Psychiatry and Psychology

Abstract

Rationale U.S. Racial/ethnic minorities have been disproportionately impacted by the COVID-19 pandemic in rates of infection and morbidity. Pre-pandemic racial discrimination has been associated with depression and general anxiety. However, the effect of Coronavirus specific forms of discrimination on mental health have not been examined. This study assessed the effect of previously identified social determinants of mental health and COVID-19 specific victimization and racial bias beliefs on depression and anxiety among young adults of color in the U.S.

Methods A national online survey of 399 AIAN, Asian, Black, and Latinx adults (18 – 25 years) included demographic variables, COVID-19 health risks, and standardized measures of depression, anxiety, Coronavirus related victimization distress and perceptions of Coronavirus-related racial bias across a range of contexts.

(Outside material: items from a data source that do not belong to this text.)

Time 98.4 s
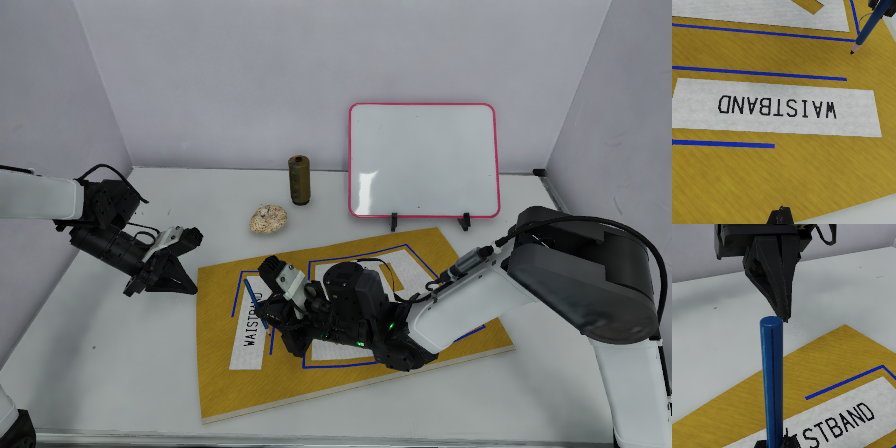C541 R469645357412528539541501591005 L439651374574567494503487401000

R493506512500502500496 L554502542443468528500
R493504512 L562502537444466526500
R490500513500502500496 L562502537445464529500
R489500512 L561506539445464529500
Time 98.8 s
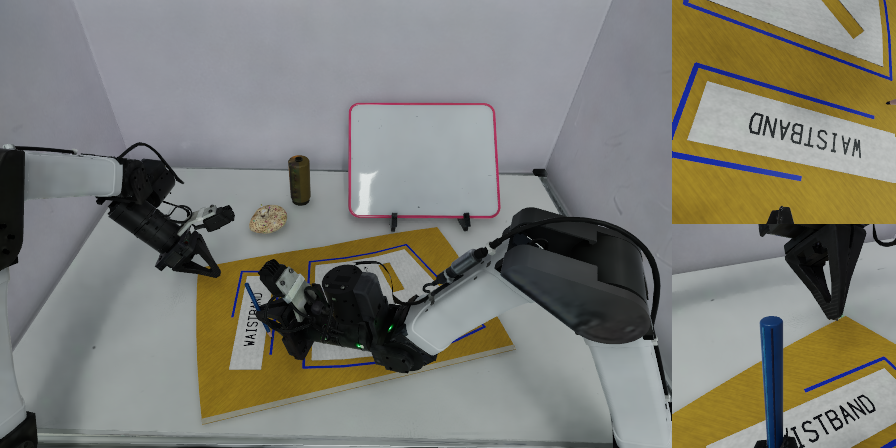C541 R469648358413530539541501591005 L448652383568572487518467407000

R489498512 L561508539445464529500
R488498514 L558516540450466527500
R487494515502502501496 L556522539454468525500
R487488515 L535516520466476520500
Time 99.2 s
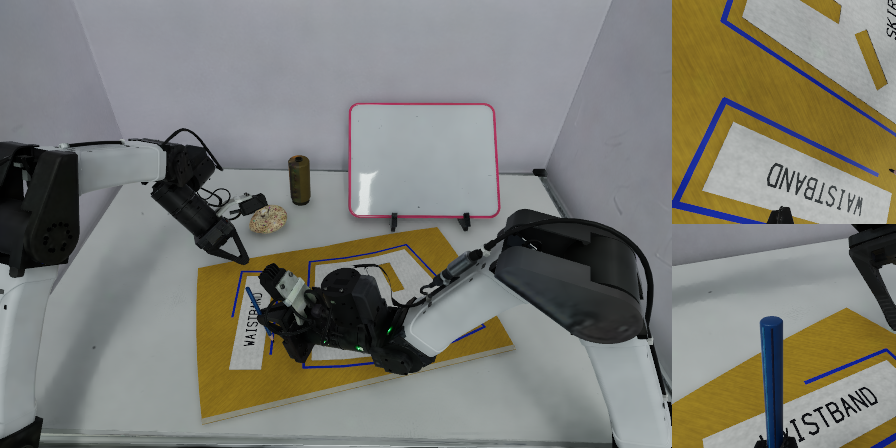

Results Employment, financial and prescription insecurity, COVID-19 health risks, Coronavirus victimization distress and Coronavirus racial bias beliefs were positively correlated with depression and anxiety. Scores on the Coronavirus racial bias scale were significantly higher among Asian and Black respondents. Structural equation modeling controlling for race/ethnicity and demographic variables indicated perceived Coronavirus racial bias mediated the effect of Coronavirus victimization distress on both mental health indices.

Conclusion Results suggest the COVID-19 pandemic has created new pathways to mental health disparities among young adults of color by reversing formerly protective factors such as employment, and by exacerbating structural and societal inequities linked to race. Findings highlight the necessity of creating mental health services tailored to the specific needs of racial/ethnic minorities during the current and future health crises.